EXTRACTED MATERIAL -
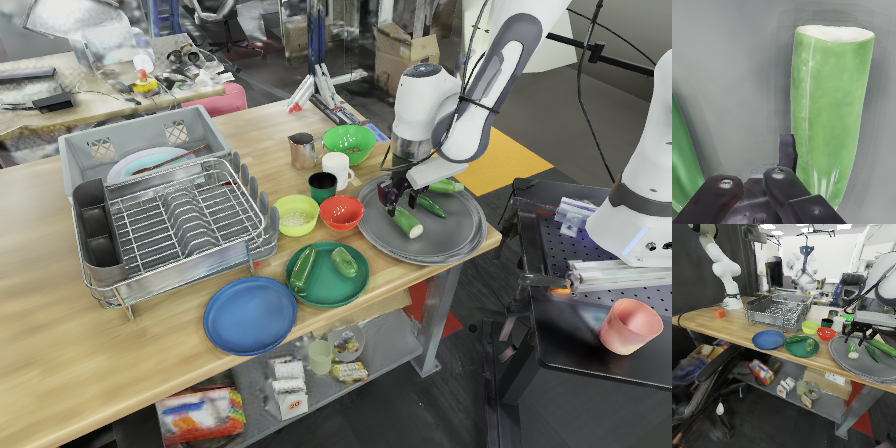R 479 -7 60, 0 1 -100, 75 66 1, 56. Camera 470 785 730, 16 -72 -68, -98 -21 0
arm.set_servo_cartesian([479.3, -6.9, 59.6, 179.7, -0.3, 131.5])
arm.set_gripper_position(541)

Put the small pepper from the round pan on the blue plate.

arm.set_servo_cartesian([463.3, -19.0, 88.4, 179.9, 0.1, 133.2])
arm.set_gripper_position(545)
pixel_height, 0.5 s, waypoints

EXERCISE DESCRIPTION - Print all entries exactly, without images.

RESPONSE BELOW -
R 479 -7 60, 0 1 -100, 75 66 1, 56. Camera 470 785 730, 16 -72 -68, -98 -21 0
arm.set_servo_cartesian([479.3, -6.9, 59.6, 179.7, -0.3, 131.5])
arm.set_gripper_position(541)

Put the small pepper from the round pan on the blue plate.

arm.set_servo_cartesian([463.3, -19.0, 88.4, 179.9, 0.1, 133.2])
arm.set_gripper_position(545)
pixel_height, 0.5 s, waypoints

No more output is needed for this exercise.